Wenngleich die Vorentzüge der Lenkberechtigung bzw. die im Führerscheinregister angeführten Vorfälle einige Jahre zurückliegen und der Beschwerdeführerin im Februar 2010 ihre Lenkberechtigung wiedererteilt werden konnte, erwecken die Vorentzüge und Eintragungen im Führerscheinregister in Zusammenhang mit Alkohol und Suchtgift sowie der Verweigerung von Untersuchungen des Alkoholgehaltes beim erkennenden Gericht dennoch den Eindruck eines eher sorglosen Umgangs der Beschwerdeführerin mit Alkohol und Suchtmittel und dessen Auswirkungen gerade im Zusammenhang mit dem Lenken von Kraftfahrzeugen. Im Rahmen der Würdigung des Verhaltens der Beschwerdeführerin seit dem Vorfall hat Beachtung zu finden, dass sich die Beschwerdeführerin im gesamten verwaltungsgerichtlichen Verfahren in keiner Weise schuldeinsichtig zeigte und sie lediglich versuchte, ihr Handeln (sei es am Vorfallstag, sei es im Verwaltungsstrafverfahren) mit Rechtsunkenntnis zu „entschuldigen“.
Im Ergebnis geht das erkennende Verwaltungsgericht davon aus, dass die Beschwerdeführerin, gerechnet vom Vorfallstag, dem 13. November 2019, bis einschließlich 13. August 2020, also einem Zeitraum von neun Monaten, verkehrsunzuverlässig ist.
Die Anordnung einer Nachschulung, der Beibringung eines vom Amtsarzt erstellten Gutachtens über die gesundheitliche Eignung gemäß § 8 FSG und einer verkehrspsychologischen Stellungnahme ergibt sich zwingend aus § 24 Abs. 3 FSG.
Abschließend wird festgehalten, dass die Ausführungen der belangten Behörde im angefochtenen Bescheid bezüglich des „Verbot[es] zum Lenken von Motorfahrrädern und vierrädrigen Leichtkraftfahrzeugen, welches mit 19.1.2013 noch aufrecht sei“ anhand der Aktenlage nicht nachvollzogen werden konnten. Ungeachtet dessen, hätte selbst das Vorliegen eines solchen Verbotes gegenständlich zu keiner anderslautenden Entscheidung des Verwaltungsgerichtes geführt.

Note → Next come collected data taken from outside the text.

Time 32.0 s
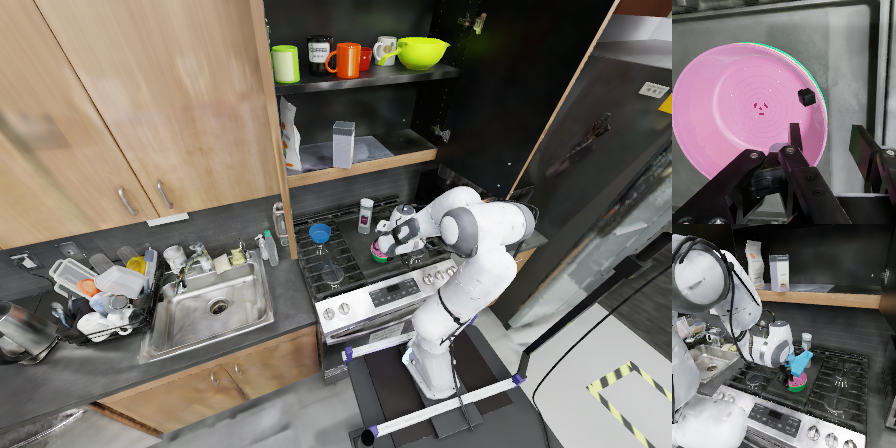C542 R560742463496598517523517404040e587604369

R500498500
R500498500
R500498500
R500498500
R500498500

Es war sohin spruchgemäß zu entscheiden.
8. Zur Unzulässigkeit der ordentlichen Revision:
Die ordentliche Revision ist nicht zulässig, da im gegenständlichen Verfahren keine Rechtsfrage zu lösen war, der im Sinne des Art. 133 Abs. 4 B-VG grundsätzliche Bedeutung zukommt, insbesondere weil die Entscheidung nicht von der oben zitierten und einheitlichen Rechtsprechung des Verwaltungsgerichtshofes abweicht, sich andererseits auf den eindeutigen und klaren Gesetzeswortlaut stützen kann (vgl. aus der stRsp zur Unzulässigkeit einer ordentlichen Revision in derartigen Fällen zB VwGH 29. Juli 2015, Ra 2015/07/0095) und überdies lediglich eine einzelfallbezogene Beurteilung vorzunehmen war, zu deren Überprüfung der Verwaltungsgerichtshof im Allgemeinen nicht berufen ist (vgl. zB VwGH 17. Oktober 2016, Ro 2015/03/0035).